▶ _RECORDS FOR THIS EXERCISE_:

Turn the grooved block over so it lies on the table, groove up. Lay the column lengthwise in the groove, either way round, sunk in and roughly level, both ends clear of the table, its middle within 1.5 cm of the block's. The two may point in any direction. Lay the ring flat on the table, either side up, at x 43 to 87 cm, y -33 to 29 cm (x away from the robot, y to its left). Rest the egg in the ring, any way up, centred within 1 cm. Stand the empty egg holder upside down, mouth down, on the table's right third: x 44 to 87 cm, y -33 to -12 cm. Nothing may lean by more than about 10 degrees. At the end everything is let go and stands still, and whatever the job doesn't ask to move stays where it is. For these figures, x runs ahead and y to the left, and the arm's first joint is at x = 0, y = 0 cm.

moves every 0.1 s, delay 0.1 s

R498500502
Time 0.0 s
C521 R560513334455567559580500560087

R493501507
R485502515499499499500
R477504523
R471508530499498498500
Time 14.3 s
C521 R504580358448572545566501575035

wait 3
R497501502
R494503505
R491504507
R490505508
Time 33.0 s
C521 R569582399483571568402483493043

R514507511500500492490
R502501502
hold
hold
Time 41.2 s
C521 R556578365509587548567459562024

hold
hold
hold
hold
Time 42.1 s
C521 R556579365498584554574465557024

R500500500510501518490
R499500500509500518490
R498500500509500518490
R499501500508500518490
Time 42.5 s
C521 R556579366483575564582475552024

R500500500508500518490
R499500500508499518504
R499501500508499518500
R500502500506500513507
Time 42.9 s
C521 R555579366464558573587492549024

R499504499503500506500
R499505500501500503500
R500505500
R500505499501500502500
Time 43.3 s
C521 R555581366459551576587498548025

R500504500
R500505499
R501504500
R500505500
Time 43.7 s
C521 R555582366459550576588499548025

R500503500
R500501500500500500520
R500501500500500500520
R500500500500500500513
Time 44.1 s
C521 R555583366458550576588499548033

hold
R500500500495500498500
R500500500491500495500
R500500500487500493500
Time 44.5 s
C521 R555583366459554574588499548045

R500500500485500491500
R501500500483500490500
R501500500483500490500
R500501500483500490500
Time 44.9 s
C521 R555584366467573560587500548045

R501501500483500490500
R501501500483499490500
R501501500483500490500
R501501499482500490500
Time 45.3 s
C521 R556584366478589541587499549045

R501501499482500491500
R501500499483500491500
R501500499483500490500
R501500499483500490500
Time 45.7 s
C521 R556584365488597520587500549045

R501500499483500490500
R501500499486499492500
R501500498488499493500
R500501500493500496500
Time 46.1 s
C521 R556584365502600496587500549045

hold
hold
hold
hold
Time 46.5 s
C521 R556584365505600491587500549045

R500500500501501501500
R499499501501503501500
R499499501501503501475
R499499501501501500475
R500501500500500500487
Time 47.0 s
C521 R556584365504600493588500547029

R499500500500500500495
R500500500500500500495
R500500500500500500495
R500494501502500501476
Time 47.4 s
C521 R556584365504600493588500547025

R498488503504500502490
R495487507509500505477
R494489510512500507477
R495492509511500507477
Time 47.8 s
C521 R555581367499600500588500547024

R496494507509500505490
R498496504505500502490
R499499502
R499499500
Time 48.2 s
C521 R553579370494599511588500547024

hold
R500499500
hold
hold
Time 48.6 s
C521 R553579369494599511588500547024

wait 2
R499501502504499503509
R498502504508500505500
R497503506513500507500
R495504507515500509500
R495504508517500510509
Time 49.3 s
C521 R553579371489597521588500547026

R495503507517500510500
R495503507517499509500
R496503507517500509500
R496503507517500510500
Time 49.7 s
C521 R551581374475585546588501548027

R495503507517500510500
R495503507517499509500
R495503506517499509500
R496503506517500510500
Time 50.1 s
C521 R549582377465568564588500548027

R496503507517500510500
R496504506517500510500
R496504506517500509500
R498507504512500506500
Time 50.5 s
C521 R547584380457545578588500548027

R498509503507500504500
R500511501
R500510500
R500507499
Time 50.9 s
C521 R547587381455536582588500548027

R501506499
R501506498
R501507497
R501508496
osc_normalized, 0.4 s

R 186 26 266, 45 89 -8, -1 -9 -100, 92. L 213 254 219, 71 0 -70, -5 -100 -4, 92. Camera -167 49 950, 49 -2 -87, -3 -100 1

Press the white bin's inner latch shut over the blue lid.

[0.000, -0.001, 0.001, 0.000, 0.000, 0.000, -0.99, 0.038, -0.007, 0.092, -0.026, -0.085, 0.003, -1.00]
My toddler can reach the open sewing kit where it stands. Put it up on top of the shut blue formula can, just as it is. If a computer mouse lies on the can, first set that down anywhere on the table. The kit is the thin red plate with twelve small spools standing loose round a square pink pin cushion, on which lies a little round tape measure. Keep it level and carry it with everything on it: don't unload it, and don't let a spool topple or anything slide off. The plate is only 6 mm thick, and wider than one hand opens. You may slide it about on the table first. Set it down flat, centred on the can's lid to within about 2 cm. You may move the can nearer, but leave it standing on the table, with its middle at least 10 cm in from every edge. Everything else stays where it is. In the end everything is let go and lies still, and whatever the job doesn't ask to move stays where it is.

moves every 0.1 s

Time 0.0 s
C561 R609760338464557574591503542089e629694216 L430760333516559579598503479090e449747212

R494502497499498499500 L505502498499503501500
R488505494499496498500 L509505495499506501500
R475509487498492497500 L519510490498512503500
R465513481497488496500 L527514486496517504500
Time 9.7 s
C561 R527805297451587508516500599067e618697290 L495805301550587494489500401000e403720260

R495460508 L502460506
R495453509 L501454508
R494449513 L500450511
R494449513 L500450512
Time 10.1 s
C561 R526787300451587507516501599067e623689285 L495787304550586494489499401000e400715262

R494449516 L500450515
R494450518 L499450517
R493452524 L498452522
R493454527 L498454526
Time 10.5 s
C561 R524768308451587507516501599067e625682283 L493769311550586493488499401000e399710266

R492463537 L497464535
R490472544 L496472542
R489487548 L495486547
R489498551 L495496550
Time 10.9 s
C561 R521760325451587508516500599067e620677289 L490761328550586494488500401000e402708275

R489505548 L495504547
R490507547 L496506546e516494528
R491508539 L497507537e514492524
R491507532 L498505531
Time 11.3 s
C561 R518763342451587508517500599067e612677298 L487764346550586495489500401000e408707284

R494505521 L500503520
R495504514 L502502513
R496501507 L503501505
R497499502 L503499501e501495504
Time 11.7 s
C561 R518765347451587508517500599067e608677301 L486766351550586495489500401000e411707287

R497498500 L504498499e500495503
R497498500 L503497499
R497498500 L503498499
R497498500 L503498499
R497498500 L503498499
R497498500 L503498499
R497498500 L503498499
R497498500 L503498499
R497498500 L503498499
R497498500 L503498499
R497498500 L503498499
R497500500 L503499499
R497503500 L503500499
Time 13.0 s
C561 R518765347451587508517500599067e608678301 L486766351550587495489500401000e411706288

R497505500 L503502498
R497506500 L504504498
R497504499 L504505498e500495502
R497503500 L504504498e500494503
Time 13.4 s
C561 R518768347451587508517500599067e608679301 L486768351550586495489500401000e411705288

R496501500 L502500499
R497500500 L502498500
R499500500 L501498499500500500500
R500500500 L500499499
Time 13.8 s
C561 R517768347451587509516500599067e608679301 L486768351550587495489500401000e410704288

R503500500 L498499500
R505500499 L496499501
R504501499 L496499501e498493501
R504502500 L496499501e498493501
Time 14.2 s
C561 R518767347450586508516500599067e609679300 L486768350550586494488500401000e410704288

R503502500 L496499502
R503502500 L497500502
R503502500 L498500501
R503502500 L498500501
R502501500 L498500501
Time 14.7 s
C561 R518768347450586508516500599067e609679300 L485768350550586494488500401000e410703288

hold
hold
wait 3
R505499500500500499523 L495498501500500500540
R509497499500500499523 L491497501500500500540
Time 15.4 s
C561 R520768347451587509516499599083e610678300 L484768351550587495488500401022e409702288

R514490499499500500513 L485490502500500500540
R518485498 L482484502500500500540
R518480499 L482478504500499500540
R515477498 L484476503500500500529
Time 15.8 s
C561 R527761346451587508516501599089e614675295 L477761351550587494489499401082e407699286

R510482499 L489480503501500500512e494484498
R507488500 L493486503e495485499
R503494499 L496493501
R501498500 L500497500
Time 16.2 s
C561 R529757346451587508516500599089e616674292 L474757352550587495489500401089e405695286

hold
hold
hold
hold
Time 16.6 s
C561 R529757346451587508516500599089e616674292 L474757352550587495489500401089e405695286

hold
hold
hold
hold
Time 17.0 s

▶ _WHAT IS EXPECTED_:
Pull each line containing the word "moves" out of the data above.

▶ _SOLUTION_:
moves every 0.1 s, delay 0.1 s
moves every 0.1 s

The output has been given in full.